I told her again this morning that I was in Santa Barbara and it surprises her every day.

Her world is getting smaller and smaller.  It will be sad when my other sister comes tomorrow night for Sister's Week and Peggy will not be with her. Barbara wasn't able to come this sister trip either so B. J. and I will pal around.

We decided to make paper plate faces of Barbara and Peggy and have our picture made with them. Then, all four of us will be in Santa Barbara.  Silly but fun.

I had a small taste of what it might be like to have Alzheimer's.

I was driving home from the grocery store and got lost. I didn't take my cell phone because it was charging and I was comfortable that I knew the way to the store and back home.

 I  drove around for almost an hour trying to find a familiar landmark that would point me in the right direction. I was in unfamiliar territory, driving an unfamiliar car and feeling so lost. One of my wrong turns landed me on the 101 going south with every car and truck ..in the world... whizzing past me at 85 and 95 miles an hour. I was gripping the stearing wheel so hard that my knuckles were white!

I finally  saw a street name that I knew and got off the 101 (vowing never to return during rush hour). I found my way home and when I pulled into the garage, I pucked my lips and went ....Whew!!

I have to wonder if this was what Peggy felt when she could still drive and got lost.

Not being able to find....Home...is a lonely feeling and Peggy cannot find home any more.

She is lost in the freeway of her mind, driving and gripping the stearing wheel, looking for any familiar landmark that will lead her home.

She will continue to drive in the rush hour traffic of her mind for the rest of her life, looking for a familiar street name.
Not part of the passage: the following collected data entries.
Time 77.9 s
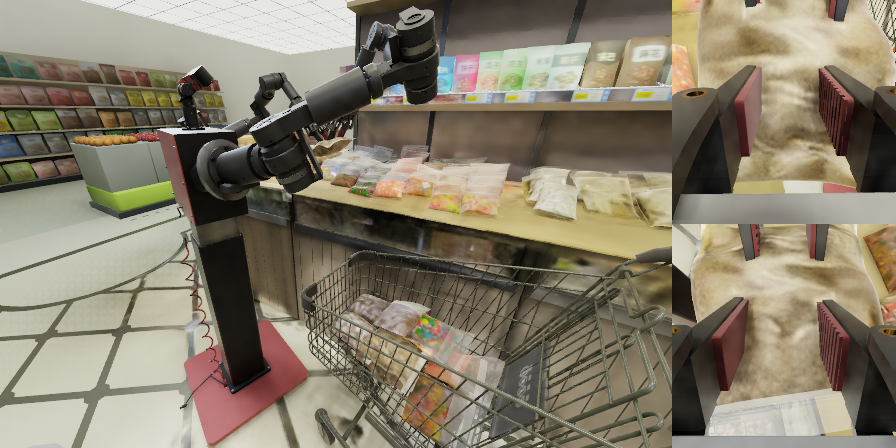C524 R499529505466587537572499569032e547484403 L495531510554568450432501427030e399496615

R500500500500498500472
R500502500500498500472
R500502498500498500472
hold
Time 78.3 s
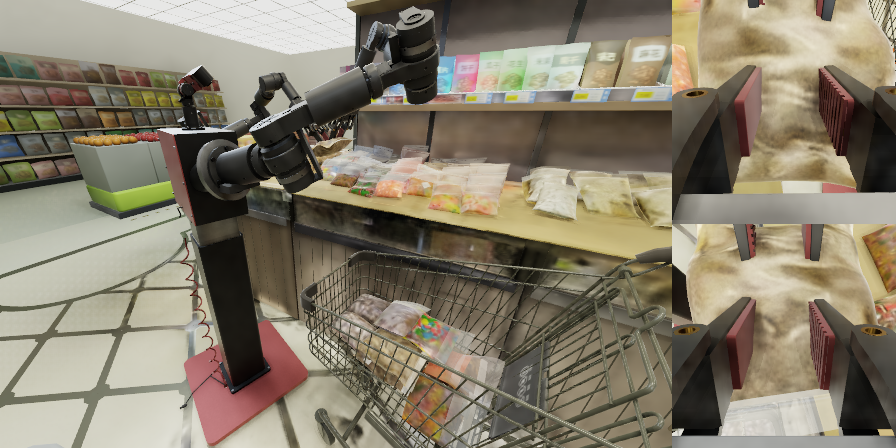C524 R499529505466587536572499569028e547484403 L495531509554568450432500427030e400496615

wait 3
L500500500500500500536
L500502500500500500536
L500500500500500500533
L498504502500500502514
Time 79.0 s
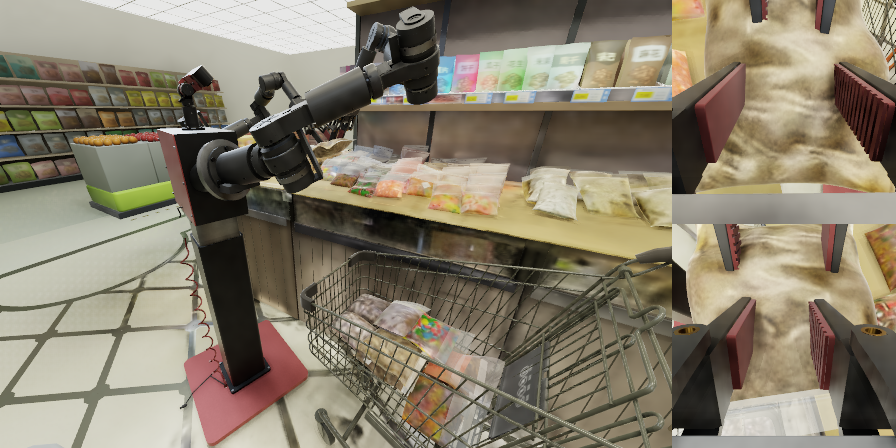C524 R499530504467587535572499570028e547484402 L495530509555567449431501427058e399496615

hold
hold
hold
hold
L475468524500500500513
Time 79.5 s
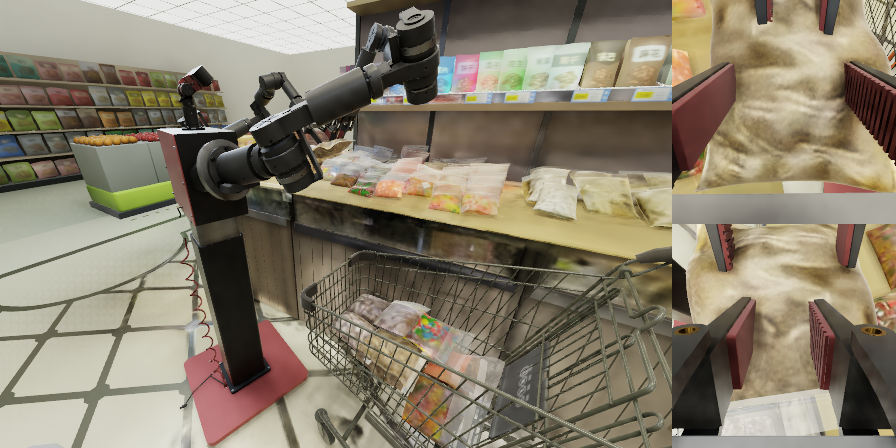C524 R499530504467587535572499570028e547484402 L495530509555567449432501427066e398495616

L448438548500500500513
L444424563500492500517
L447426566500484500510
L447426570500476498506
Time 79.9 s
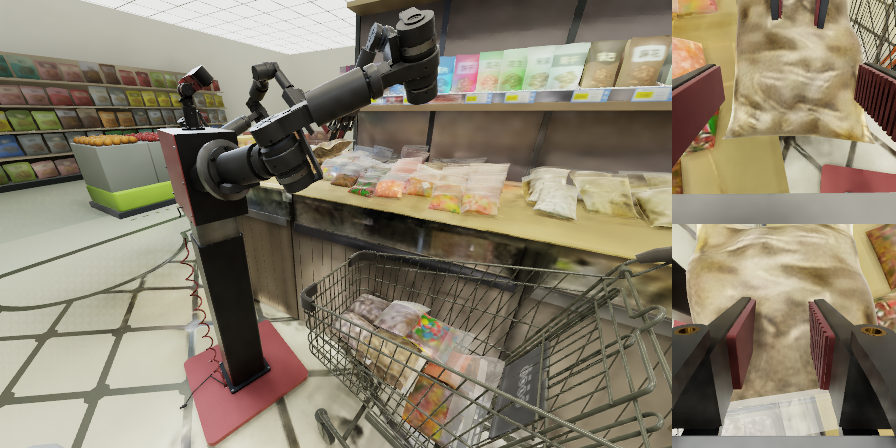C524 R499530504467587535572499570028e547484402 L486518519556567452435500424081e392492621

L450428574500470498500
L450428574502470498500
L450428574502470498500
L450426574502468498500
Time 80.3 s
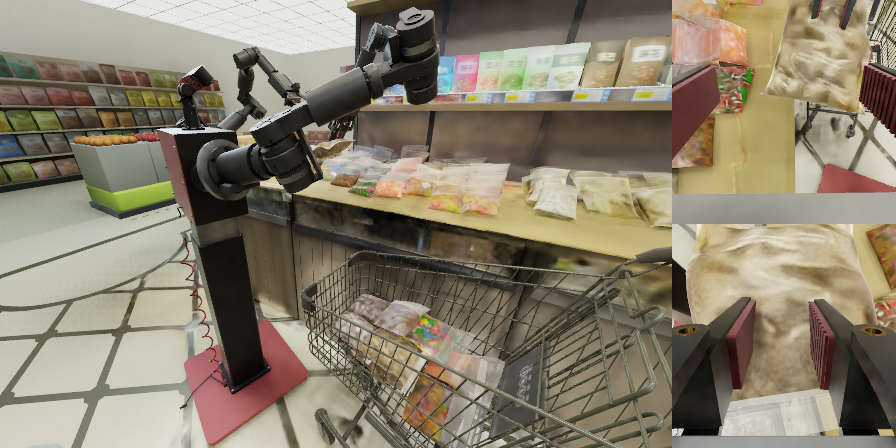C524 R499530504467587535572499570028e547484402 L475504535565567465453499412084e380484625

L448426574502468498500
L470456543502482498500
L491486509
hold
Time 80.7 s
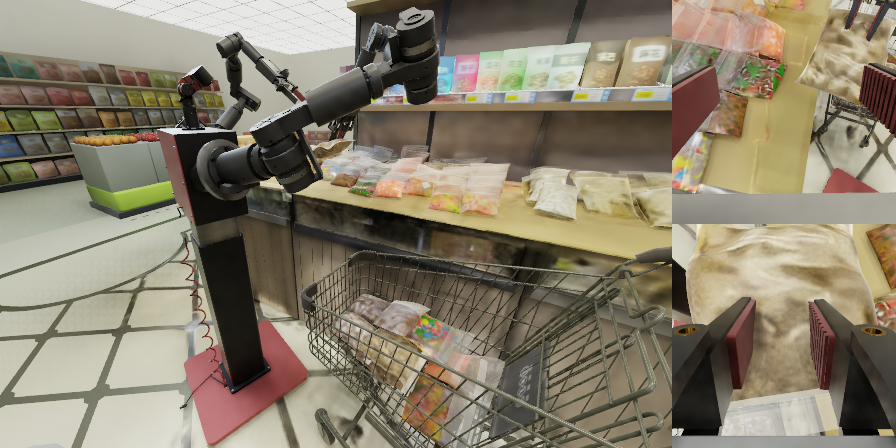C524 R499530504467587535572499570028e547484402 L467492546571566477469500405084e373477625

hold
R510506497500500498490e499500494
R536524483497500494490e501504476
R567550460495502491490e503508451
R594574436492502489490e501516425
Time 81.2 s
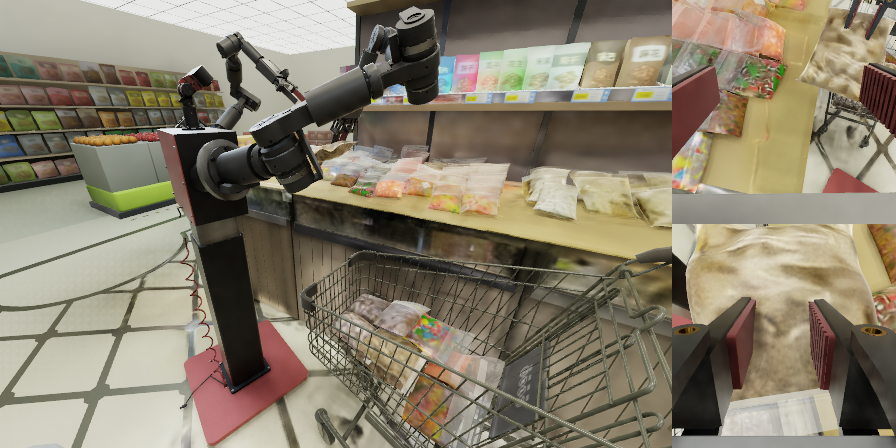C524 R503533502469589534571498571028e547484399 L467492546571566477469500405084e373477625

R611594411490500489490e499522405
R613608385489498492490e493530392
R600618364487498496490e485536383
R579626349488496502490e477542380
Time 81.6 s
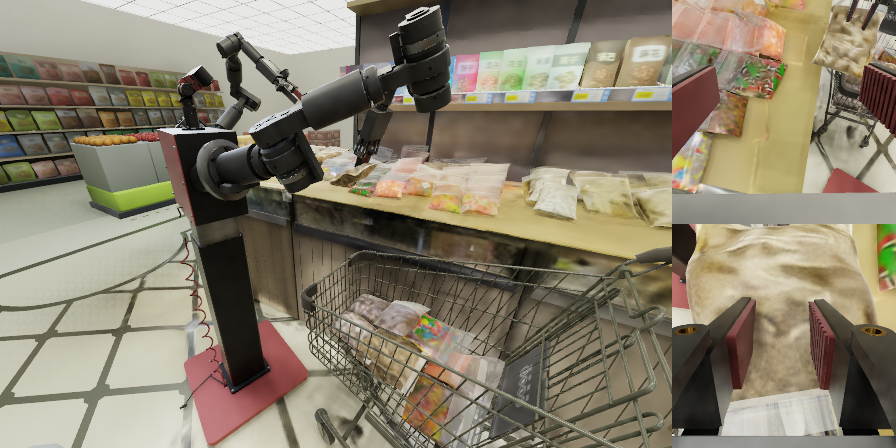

Looking for any sign of...HOME!

I Love You Today, Peggy!

Mary Louise

3 comments:

shayreen1 said...

i hope you and your sisters have fun on your sister trip.
god bless you.
                    shay.

caragricke said...

ML, since BJ couldn't come either you will have to make 3 plates.  We are all together in spirit.  We all talk several times a week.  Enjoy your trip and I am glad your daughters  and son will be with you.  I love you, Bar (caragricke)

pikapatti said...

I lost my Mother to Alzheimer's Disease last December after a 12 year battle.
My mother was my best friend.  And one of the sharpest, ALIVE and most interesting people I have ever known.  She was diagnosed when she was 64 and lived to be almost 77 years old with Alzheimers.  The last 8 years spent in Assisted Living Facilities and Nursing Homes.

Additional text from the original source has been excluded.